PUK 3 Welding jumprings to setting

I’ve had my PUK 3 for awhile, I primarily use it for making chains
and really never done much else with it than welding jumprings shut.
Recently I’ve been attempting to expand what I do with my chains,
but I’ve been running into some problems. Primarily attempting to
add jumprings to settings in order to work them into my chains. My
jumprings are mostly in the 26ga range, making them aprox…34mm. The
settings are more than double that that at.80mm. So far most of my
attempts with the PUK have resulted it nothing happening or the
jumpring being severely deformed or destroyed. I assume this is due
to the size difference.

Has anyone had any luck with this? Or is it something that’s just
unlikely to happen? I’ve thought about trying laser wire, but I’m
not sure if that would make much of a difference or not. While I can
resort to soldering normally, welding would offer me greater
control, accuracy of placement and speed.

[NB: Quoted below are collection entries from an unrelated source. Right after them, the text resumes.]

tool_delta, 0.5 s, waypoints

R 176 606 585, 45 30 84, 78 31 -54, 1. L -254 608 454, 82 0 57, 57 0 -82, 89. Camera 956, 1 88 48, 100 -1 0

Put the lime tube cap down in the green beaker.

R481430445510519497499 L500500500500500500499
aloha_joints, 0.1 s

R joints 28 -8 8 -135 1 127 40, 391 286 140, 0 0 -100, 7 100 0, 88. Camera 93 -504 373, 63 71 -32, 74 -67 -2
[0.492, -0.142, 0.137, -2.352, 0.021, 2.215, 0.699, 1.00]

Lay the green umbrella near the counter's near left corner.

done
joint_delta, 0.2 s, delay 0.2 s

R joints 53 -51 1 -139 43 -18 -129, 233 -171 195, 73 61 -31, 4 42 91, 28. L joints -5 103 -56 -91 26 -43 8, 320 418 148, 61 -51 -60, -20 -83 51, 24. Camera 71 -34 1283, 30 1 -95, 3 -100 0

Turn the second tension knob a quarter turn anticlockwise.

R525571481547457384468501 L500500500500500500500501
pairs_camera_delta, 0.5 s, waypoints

I bought a used PUK 111 and am experiencing the same problems. A
disparity in the size of pieces to be welded seems to be a real
nightmare. I have so far been able to - melt metal without welding
anything - blow holes in both pieces. Somewhere in the middle is a
perfect weld…I haven’t been able to find the “sweet spot.”

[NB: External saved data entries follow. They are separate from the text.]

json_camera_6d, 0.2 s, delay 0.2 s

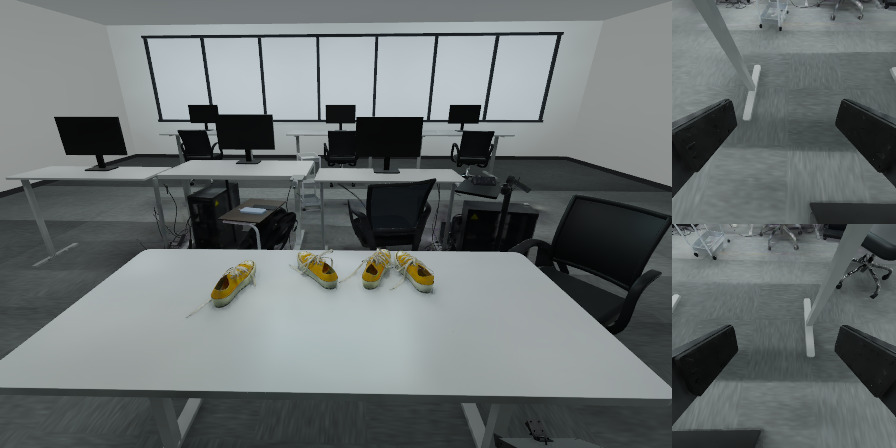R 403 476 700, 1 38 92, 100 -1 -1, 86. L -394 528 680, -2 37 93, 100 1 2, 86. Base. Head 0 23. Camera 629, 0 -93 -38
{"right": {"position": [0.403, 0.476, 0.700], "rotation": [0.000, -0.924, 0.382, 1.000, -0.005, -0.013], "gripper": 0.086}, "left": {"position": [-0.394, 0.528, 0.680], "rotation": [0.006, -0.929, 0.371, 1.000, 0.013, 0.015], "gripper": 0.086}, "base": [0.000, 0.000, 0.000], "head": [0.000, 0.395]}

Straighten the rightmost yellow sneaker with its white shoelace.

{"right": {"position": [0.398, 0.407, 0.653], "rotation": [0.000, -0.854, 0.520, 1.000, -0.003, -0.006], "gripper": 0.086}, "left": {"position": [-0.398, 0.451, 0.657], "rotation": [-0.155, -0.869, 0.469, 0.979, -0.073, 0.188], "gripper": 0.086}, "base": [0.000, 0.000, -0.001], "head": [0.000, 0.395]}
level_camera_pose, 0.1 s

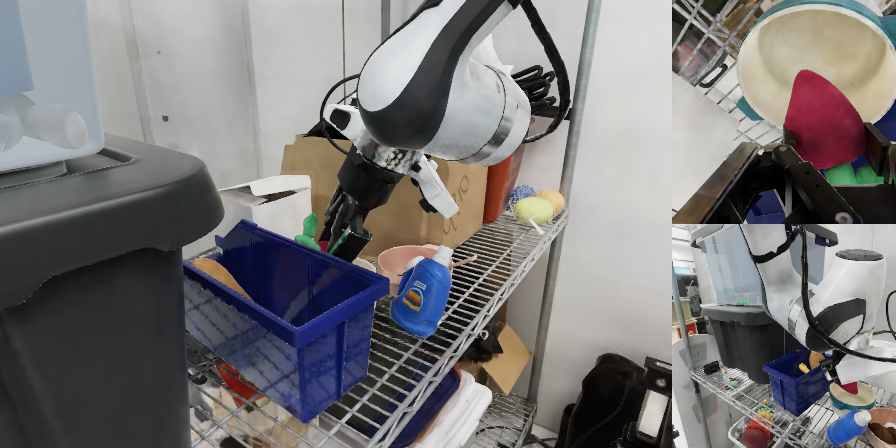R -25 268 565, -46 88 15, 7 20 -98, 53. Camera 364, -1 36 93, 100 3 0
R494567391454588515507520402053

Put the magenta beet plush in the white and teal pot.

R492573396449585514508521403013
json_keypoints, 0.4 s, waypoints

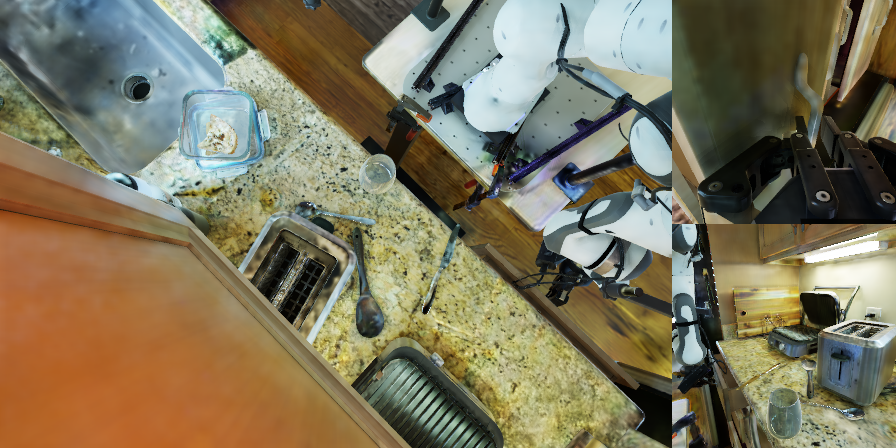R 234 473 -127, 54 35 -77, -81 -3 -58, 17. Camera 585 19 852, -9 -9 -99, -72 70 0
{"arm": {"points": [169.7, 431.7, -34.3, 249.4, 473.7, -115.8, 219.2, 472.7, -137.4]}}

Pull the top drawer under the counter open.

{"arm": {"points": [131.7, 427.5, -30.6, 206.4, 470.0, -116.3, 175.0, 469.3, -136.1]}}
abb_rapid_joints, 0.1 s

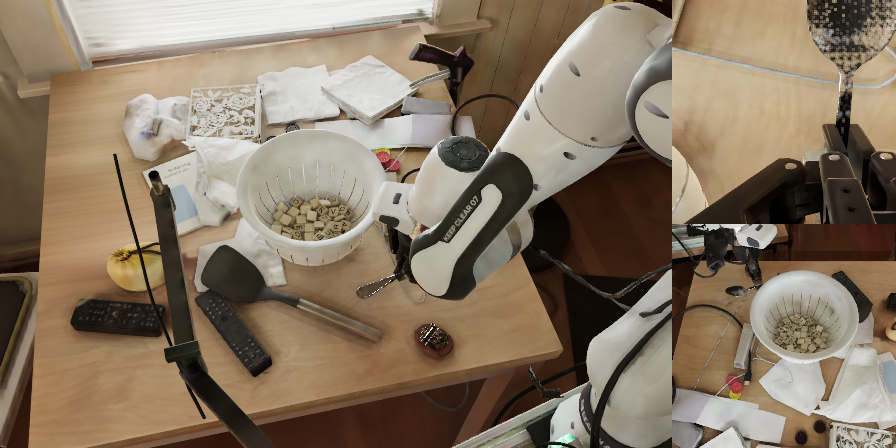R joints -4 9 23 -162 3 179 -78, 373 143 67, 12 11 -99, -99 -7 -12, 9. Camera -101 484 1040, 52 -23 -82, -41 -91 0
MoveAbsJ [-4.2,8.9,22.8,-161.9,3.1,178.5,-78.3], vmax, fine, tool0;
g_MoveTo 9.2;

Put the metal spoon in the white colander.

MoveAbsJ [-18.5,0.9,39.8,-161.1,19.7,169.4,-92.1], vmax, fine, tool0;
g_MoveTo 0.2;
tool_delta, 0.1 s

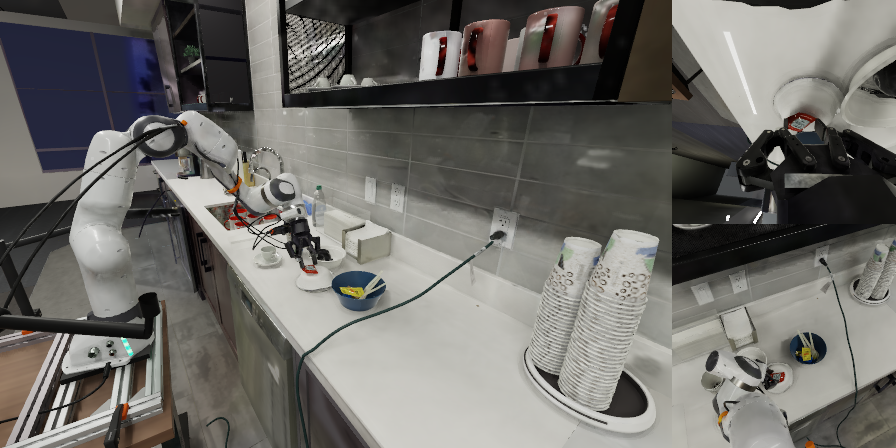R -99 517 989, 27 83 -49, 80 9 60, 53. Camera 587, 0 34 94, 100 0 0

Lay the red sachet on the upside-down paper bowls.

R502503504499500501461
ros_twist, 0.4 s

I was just going to post a request to the group when I saw yours. I
live in Central Florida and would love to spend some time with anyone
who is willing to share their expertise with one of these welders. I
would be willing to pay for the opportunity. This should be a good
tool at the bench, but the learning curve is tough. I guess trying to
control lightning will never be simple. Good luck, and if you should
happen to become proficient, please let the rest of us know what
magic word is.

Rgds… Ski

Ceryk, You might weld a small lump of approximately 26 gage filler
wire, onto the setting first. Lay the wire flat against the setting
and tack it on. Use another pulse to cut it. Then place the filler
wire on top of the first weld and repeat. This will give you a small
raised lump of metal on the setting. Now weld your jump ring to this
lump on your setting. Don’t forget to use pressure on the joint. I
like to uses pliers that have a pressure limit adjustment screw, so
as not to apply more pressure than is necessary at the moment that
the work is molten. Capture both parts of the work between the
pliers. I bought adjustable pliers from Rio Grande. I cut a tiny
notch in them approximately the size of wire to aid in holding the
jump ring. When using my TIG welder I have the advantage of being
able to determine my arc length. I am using high frequency start
rather than lift arc start, as your PUK uses. Also I have the
advantage of being able to preheat the heavier portion of the work
with a continuous arc and then add the lighter portion. This
technique is the same as oxy/gas welding, except with electricity
supplying the energy source.

Best regards, Kevin
Kevin Lindsey

Its kind of guesswork, but the key is attaching the alligator clip at
the proper distance from the spot that will be welded. The thinner
the metal between the clip and the weldspot means you must place the
clip further away. Thicker metal allows you to place the clip closer
to the weld spot.

EdR

Its kind of guesswork, but the key is attaching the alligator clip
at the proper distance from the spot that will be welded. The
thinner the metal between the clip and the weldspot means you must
place the clip further away. Thicker metal allows you to place the
clip closer to the weld spot. 

Hm, I’ll have to try that. I still don’t know much about welding
with it. But that would definately explain why when welding
jumprings closed some weld perfectly while others either don’t want
to weld at all and others over weld and leave annoying balls.

Though I’m not sure I can get the connection much further away
unless I wrap a piece of wire around it and connect the lead to that
so it’s futher off.

I’d also appreciate any other PUK/Pulse Arc welding tips anyone
might have, relevant to this or not.